生きていくうえで、これが大事なことだと歩きながら思いました。

今、自分や世の中をよりよくするために行動することが大事だなと思いました。

だからと言って、先を見すぎず今を楽しむ

歩いてるときに、これは強く感じました。
いい企業に入る、いい大学に入るために、今の時間を犠牲にして勉強する。
などあると思います。

もちろん、未来の自分をよくすることは大事だが、それを重視しすぎて今を犠牲にしすぎてはいけないのだと。

歩いてるとき、今日の宿をどこにしようか、明日までにあそこまでいこうか、1週間後にはあそこにいけるな。早く行動したい

など、先を見すぎて、今を楽しむことを忘れていました。

今の時間を楽しんで、苦痛と感じないようにすることも大事と強く思いました。
要するにポジティブに考え、どうすれば楽しくできるかを考えることが大事です。

空腹時の飲食は最高すぎる

食事が本当にうまくて泣きそうでした。

一日中歩いた後に、飲食する。

これってなかなか人生で経験することはないと思います。
何を食ってもおいしいし、何を飲んでもおいしいです。

特に、コーラがおいしくて泣きそうでした。
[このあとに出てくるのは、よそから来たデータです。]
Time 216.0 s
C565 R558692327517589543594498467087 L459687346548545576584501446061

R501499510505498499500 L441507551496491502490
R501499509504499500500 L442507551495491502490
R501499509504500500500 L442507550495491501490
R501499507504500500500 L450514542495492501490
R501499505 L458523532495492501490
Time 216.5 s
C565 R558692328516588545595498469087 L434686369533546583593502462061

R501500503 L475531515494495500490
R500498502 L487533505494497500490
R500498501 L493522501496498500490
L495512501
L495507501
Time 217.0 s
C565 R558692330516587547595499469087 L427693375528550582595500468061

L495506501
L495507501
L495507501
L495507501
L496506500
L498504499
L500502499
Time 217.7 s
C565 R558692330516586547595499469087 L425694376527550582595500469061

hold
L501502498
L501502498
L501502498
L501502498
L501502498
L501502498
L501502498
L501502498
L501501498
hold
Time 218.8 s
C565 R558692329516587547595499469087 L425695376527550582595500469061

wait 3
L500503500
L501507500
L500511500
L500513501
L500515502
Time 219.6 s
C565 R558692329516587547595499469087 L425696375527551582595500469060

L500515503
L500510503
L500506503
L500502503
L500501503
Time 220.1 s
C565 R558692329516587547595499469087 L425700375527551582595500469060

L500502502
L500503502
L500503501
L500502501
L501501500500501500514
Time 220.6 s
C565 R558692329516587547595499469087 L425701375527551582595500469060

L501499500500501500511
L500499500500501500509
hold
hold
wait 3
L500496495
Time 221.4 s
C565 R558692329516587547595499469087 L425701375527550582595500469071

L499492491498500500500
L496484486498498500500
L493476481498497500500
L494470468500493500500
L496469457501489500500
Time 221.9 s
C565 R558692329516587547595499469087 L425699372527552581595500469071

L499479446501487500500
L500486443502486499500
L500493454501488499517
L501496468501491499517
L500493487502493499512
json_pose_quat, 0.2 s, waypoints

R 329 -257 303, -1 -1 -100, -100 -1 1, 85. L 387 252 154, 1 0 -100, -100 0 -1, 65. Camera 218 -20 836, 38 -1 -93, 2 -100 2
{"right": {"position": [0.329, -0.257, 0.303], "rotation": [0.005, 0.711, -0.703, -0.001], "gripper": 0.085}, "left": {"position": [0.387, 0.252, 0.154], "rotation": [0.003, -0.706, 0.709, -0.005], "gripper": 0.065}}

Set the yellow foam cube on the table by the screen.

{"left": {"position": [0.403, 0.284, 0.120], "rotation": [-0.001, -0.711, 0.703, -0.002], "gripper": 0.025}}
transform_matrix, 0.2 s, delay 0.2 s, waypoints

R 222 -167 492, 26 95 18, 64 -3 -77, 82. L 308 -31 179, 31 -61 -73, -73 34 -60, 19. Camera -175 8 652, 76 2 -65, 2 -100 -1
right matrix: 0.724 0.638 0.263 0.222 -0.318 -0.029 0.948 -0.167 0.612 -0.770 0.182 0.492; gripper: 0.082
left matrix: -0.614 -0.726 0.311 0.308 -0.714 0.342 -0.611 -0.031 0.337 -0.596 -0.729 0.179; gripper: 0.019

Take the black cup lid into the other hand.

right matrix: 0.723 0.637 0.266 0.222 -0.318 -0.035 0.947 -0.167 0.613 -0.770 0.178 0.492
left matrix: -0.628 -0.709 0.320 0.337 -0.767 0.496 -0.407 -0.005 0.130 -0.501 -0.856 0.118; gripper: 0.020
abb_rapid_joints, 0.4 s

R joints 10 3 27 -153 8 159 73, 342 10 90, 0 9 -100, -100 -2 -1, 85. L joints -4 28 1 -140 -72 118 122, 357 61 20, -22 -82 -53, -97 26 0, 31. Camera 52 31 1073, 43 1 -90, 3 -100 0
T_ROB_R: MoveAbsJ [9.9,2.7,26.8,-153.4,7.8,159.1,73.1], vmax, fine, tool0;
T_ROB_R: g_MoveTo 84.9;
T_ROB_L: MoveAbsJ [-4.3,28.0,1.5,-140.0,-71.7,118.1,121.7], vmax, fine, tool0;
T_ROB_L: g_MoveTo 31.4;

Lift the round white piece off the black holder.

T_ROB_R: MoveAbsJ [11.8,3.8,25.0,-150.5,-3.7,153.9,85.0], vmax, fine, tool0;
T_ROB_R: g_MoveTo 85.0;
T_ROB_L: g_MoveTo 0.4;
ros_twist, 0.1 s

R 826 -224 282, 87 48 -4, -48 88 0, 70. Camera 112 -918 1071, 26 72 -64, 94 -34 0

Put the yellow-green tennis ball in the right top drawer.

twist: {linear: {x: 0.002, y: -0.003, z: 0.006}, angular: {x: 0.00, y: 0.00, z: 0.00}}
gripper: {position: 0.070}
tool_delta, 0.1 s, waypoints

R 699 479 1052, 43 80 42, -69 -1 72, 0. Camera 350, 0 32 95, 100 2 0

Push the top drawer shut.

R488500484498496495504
自分は酒を飲みませんが、他のお遍路さんは夜のビールが最高という方が多かったです。

日常に感謝できる

お遍路は日常にある当たり前がなくなります。

トイレも常にあるわけではないので、感謝できます。
屋根も常にあるわけではないので、感謝できます。
歩きで回るので、車などの乗り物に、感謝できます。
歩いて回れたことで健康に、感謝できます。
常に一人で不安なことも多いため、他人に感謝できます。

不便と感じることは

般若心経の意味を理解

般若心経を各札所の本堂と大師堂で音読します。

結願するまでに暗記はできましたが、意味は分からなかったです。

結願後に、霊山寺の尼さんからいただいたアドバイスは般若心経に基づいたものだということで、意味を調べました。

般若心経における「空」の意味を考える

般若心経が一番伝えたいことは「照見五蘊皆空(しょうけんごうんかいくう)」です。
この言葉は、簡単に言えば「この世のすべてのものは空(くう)である」ということを表していると思います。

「空」とは何か?

「実体がなく、移り変わる」という意味です。
つまり、この世のすべては移ろいゆくものであり、固定された・絶対的なモノは存在しないということです。

  • この世のものには実体がない
  • すべては移り変わっていく
  • 絶対的な考え方や価値観も存在しない

つまり、絶対的なものはないということも含めて、霊山寺の尼さんは

枠にとらわれずにもっと大きな自分に

ということを教えてくれたのではないかと。これは胸に刻みました。

価値観や感情も「空」

さらに言えば、結果というものもまた、様々な要素が絡み合って変化しながら生まれる一時的な現象です。
これは物質的なことだけでなく、感情にも言えることだと思います。

  • 苦しいことがあるからこそ、楽しいと感じられる
  • 同じ出来事でも、人やそのときの感情によって受け取り方が変わる

だからこそ、考えや価値観などに、これが正解とか不正解みたいなものはないと思います。
すべての人がすべての瞬間に、同じ出来事に対して、同じように受け取るとは限らないですから。

「照見五蘊皆空」の理解が深まる

このように、あらゆるものは移り変わり、「空」であるという視点から見ることで、
般若心経が伝えようとしていることが、少しずつ自分の中で腑に落ちてきたように感じます。
この考えはかなり素晴らしいと思いました。

色々な考えがあり、価値観がある。
人によって合う合わないはあるが、絶対的なものなどない

すごく勉強になりました。これは今後の人生に大いに役立つと思います。

若くして、お遍路に行く意味

日本の若い人で、お遍路している人は少ないです。
特に4月~5月(若者は春休みも終わって、入社シーズンのため、忙しい)で回ったため、日本人の若いお遍路さんには会わなかったです。
同世代の若者が経験してない、だからこそ、行く意味があるのではないかと思います。

お遍路は人生の視野が広がります。

特に、20代は仕事のキャリア・働き方や、人間関係、生き方など、決めれない、わからないなど多いと思います。
大学などの教育機関を卒業すると主体的に生き方や生きる軸を決める必要があるんじゃないかと思います。
大学までは、いくら自分の人生といえども、周りに合わせたり、親や教員などの周りが進路を導いてくれることも多いと思います。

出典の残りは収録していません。